I just learned the heap's algorithm. Well the larger the number of objects get the more time the system takes to arrange them in all possible permutations. But when i calculate the the factorial of that number of objects in a calculator the results are instant. Why does it happen that same no. of permutations take more time than calculating the factorial?
#include <stdio.h>
#include <stdlib.h>
#include<iostream>
using namespace std;
int len;
void swap (int *x, int *y)
{
int temp;
temp = *x;
*x = *y;
*y = temp;
}
void print(const int *v)
{
int i;
int size = len;
if (v != 0) {
for ( i = 0; i < size; i++) {
cout<< v[i] ;
}
cout<<'\n';
}
}
void heappermute(int v[], int n) {
int i;
if (n == 1) {
print(v);
}
else {
for (i = 0; i < n; i++) {
heappermute(v, n-1);
if (n % 2 == 1) {
swap(&v[0], &v[n-1]);
}
else {
swap(&v[i], &v[n-1]);
}
}
}
}
int main()
{
int num[11];
int i;
cout<<"How many numbers you want to enter: ";
cin>>len;
cout<<"\nEnter the numbers: ";
for ( i = 0 ; i < len; i++)
cin>>num[i];
heappermute(num, len);
return 0;
}
You are giving two different tasks to your computer program and to your calculator. Generating every possible permutation of a set of objects is a different problem from finding the number of such permutations.

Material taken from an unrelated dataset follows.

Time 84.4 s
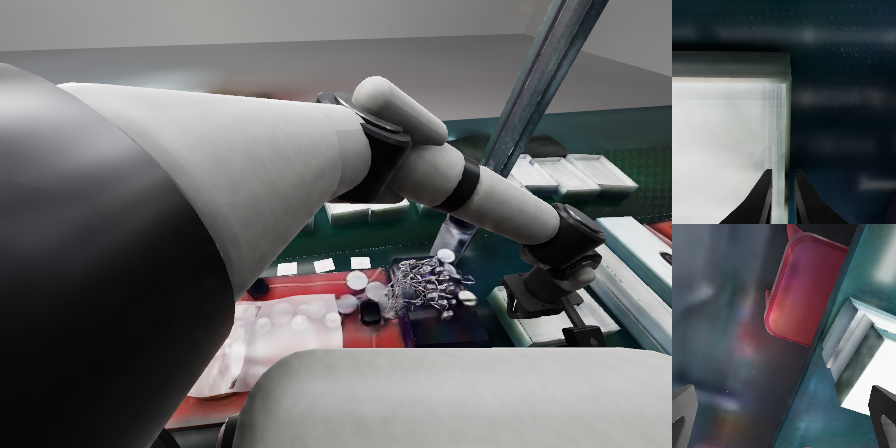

How many positive even numbers are there below one billion? What are they? (List them all.) Which one takes longer to figure out?
There are ways to calculate a factorial other than listing all the possibilities. See this question that gives both the naive recursive approach (F(n) = n*F(n-1)) which is Omega(n2 log n) and also an O(n log n log log n) algorithm.
A factorial can also be estimated, which may be close enough. I don't know exactly what method your calculator is using, but one possibility is Stirling's approximation.